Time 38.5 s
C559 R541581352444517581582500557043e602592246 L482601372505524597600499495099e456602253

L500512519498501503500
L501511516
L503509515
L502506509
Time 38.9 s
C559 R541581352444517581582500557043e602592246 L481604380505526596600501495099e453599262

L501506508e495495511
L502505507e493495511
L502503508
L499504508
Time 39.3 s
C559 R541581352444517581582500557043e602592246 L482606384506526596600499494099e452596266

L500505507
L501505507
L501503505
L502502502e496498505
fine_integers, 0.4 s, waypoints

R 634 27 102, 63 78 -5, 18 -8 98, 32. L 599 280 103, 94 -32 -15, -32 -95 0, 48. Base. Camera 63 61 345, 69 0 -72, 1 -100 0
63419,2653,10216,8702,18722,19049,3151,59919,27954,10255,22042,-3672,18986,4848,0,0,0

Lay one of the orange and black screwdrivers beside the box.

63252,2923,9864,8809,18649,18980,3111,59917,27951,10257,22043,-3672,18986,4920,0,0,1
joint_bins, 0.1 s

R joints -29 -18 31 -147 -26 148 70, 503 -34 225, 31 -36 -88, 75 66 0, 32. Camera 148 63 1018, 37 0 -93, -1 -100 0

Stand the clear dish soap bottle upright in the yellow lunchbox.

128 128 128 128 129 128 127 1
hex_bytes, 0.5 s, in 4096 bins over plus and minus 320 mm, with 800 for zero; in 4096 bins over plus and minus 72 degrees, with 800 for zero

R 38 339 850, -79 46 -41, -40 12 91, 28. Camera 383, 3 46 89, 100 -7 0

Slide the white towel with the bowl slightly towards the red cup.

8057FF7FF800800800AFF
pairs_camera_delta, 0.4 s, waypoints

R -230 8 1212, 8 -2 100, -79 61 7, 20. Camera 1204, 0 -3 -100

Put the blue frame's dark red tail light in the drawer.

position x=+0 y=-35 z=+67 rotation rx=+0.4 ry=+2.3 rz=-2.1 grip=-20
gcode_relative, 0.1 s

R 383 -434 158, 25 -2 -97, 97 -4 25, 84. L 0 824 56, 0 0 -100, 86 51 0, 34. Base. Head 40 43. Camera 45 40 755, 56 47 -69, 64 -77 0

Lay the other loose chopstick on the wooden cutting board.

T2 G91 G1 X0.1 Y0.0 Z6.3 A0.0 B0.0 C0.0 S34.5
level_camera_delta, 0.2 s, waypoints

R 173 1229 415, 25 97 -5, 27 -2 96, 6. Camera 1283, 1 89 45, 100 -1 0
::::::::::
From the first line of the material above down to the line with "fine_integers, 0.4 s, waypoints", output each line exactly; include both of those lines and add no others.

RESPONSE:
Time 38.5 s
C559 R541581352444517581582500557043e602592246 L482601372505524597600499495099e456602253

L500512519498501503500
L501511516
L503509515
L502506509
Time 38.9 s
C559 R541581352444517581582500557043e602592246 L481604380505526596600501495099e453599262

L501506508e495495511
L502505507e493495511
L502503508
L499504508
Time 39.3 s
C559 R541581352444517581582500557043e602592246 L482606384506526596600499494099e452596266

L500505507
L501505507
L501503505
L502502502e496498505
fine_integers, 0.4 s, waypoints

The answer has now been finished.